Before about 10 years ago I really had no methods to the madness when it came to my finances. I put money in savings when I could, and would go with the standard 401k contributions. Then I started reading and there became three inspirations which really gave me a focus and base methodology for how to structure and grow my financial balance sheet. Two are books that you have easy access to, and the third is my father which I’m going to assume you won’t have such easy access. Ha ha.
Originally printed in 1996 and written by Thomas Stanley, the basic premise of this book is that most people who are “Millionaire’s” have achieved this status by living a very modest lifestyle. They aren’t living in the McMansions, buying the latest gadgets and purchasing / leasing (the total suckers bet) vehicles that are draining to their finances.
These people are saving more than they spend and not succumbing to the “images” of modern day success and excess. It’s a methodology I myself now follow with a strict dedication, and you know what, it makes life a lot easier and removes a lot of clutter as well.
It’s a very inspirational read, and easily found at any library or for a penny + shipping on Amazon. About the best $3 I ever spent.
Written in 2005 by David Bach, the Automatic Millionaire helped to create a baseline and process for how I save and invest.
Automation is exactly what it means. Money is automatically pulled from my bank account placed into savings and investment accounts. I can’t spend money that I “don’t have.” With current online banking systems setting up these “auto pulls” are easier than ever. Automation provides a consistent stream of movement to help build my accounts which I never touch.

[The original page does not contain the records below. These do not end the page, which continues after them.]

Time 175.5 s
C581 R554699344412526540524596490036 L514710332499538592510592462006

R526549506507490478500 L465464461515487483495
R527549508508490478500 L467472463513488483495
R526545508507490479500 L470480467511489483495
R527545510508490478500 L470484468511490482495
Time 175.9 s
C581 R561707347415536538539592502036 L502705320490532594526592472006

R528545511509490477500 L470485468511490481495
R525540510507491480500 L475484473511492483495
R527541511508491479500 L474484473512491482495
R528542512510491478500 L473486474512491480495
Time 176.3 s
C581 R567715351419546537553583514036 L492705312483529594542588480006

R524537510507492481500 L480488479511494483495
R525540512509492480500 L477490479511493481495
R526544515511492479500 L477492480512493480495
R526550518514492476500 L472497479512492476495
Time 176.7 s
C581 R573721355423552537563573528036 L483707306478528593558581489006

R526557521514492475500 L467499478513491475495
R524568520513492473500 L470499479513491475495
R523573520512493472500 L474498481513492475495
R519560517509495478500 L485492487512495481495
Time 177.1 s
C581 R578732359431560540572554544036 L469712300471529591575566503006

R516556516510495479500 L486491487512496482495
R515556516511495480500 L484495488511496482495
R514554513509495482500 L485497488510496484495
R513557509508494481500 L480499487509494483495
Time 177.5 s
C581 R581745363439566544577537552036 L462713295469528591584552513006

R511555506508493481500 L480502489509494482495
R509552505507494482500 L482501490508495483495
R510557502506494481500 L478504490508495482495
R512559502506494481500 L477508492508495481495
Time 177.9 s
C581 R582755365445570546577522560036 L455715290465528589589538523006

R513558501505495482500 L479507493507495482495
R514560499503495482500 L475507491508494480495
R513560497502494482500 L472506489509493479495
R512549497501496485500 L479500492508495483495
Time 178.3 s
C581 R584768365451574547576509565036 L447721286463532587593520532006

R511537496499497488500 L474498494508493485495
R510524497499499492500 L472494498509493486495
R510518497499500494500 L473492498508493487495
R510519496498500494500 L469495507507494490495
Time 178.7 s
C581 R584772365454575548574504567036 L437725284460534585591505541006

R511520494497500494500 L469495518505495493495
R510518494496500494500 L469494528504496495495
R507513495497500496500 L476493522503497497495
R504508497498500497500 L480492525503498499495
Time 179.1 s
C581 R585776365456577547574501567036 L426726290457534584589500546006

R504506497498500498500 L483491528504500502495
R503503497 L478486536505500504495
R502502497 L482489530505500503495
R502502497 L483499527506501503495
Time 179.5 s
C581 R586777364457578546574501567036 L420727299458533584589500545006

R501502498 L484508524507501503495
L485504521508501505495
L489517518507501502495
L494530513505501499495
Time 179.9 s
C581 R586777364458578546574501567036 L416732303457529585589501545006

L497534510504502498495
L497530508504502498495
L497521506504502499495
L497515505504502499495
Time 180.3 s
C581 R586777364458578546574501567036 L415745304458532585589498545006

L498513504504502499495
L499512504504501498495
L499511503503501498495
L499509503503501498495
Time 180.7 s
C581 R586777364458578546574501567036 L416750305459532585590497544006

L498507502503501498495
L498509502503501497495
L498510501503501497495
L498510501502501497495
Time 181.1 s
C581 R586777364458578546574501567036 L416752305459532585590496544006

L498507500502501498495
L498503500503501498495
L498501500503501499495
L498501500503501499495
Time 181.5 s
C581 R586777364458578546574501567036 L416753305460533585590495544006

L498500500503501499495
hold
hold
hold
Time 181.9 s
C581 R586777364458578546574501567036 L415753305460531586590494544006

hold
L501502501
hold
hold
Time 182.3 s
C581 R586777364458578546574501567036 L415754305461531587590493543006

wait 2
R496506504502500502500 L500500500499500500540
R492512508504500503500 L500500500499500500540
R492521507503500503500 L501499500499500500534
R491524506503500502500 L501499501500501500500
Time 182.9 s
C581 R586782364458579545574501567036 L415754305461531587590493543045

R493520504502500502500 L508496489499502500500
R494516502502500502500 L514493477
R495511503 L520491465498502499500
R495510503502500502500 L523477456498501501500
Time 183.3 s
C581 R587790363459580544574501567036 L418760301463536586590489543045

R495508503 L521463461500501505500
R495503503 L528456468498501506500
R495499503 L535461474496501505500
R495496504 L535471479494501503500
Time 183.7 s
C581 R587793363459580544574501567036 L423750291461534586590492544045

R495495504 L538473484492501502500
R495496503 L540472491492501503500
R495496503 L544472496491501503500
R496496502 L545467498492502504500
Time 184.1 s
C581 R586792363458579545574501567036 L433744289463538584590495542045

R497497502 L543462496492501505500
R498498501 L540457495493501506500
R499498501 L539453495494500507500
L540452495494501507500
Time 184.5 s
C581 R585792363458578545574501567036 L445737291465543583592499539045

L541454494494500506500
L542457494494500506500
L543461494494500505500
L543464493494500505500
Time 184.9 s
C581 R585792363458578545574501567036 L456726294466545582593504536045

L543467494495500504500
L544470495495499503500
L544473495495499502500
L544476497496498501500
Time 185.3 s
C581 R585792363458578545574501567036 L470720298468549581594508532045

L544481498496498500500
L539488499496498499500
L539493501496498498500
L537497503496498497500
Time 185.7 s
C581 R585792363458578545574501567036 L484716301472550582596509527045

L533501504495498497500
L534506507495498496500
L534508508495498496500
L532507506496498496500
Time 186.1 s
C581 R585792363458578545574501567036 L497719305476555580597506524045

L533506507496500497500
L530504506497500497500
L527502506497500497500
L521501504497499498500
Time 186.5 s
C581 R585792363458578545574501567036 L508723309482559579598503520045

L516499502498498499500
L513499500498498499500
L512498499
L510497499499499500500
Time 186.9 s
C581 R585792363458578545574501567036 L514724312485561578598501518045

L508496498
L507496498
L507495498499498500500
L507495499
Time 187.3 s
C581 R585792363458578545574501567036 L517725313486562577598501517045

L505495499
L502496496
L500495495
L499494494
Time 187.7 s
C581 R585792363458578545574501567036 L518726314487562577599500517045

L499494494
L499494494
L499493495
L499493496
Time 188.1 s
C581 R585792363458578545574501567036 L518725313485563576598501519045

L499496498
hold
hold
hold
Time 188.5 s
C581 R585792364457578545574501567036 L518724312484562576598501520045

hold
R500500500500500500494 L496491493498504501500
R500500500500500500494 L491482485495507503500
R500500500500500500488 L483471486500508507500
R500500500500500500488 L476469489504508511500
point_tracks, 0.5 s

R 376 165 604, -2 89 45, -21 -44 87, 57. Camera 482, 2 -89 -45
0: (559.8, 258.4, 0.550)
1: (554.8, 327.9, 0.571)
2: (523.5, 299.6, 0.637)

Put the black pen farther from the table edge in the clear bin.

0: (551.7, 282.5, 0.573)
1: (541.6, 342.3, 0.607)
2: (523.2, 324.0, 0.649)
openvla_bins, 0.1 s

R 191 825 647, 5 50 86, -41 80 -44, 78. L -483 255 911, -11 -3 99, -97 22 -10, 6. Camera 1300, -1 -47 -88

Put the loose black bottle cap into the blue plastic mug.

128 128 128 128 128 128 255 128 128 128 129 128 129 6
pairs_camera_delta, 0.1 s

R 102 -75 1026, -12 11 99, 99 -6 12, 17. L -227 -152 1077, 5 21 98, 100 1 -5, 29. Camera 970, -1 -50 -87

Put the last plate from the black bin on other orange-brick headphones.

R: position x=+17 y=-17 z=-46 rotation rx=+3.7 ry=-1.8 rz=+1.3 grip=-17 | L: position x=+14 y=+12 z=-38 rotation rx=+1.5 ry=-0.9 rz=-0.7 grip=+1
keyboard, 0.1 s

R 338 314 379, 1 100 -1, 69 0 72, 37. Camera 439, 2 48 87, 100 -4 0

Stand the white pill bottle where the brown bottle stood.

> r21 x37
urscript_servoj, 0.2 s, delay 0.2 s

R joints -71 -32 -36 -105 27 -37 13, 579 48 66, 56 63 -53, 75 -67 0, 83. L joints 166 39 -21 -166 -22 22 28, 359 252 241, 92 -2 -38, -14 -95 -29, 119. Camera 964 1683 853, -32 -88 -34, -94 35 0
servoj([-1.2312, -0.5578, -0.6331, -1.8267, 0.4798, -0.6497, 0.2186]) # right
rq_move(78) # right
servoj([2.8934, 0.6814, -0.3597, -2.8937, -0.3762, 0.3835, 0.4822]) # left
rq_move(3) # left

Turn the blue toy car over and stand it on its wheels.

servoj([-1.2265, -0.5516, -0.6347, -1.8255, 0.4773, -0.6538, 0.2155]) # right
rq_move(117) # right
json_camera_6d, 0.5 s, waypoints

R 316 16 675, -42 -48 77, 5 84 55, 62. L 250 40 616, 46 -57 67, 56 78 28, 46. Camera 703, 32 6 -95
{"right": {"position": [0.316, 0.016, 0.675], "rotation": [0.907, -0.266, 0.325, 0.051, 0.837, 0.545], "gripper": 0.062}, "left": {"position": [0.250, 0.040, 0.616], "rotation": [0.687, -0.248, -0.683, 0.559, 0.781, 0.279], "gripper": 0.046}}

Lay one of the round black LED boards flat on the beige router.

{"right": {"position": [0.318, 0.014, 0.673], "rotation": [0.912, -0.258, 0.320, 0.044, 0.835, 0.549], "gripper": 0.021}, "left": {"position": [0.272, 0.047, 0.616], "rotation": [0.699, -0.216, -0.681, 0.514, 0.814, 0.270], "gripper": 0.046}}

Personally I’ve set automation of money to be pulled on a weekly basis rather than a monthly or by paycheck setup. I find that it gives me a more “real time” status of my accounts, and what I have to spend on bill coverage and everyday life. It’s just my preference, but everyone has to decide what they feel comfortable with for their own situation.
This is another easy acquisition through a library or a penny through Amazon. I’ve included links for both books in this posting.
Dear old Dad:
My father is the quintessential “Millionaire Next Door.” We never wanted for anything growing up having all the essentials, and he put three kids through college. We now talk about finances often, and he told me he never made more than $120k in any year and my mom didn’t work “for pay” other than part time teaching assistant and baby sitting gigs. Well Dear old Dad was able to retire at 52 through hard work, frugality and saving/investing.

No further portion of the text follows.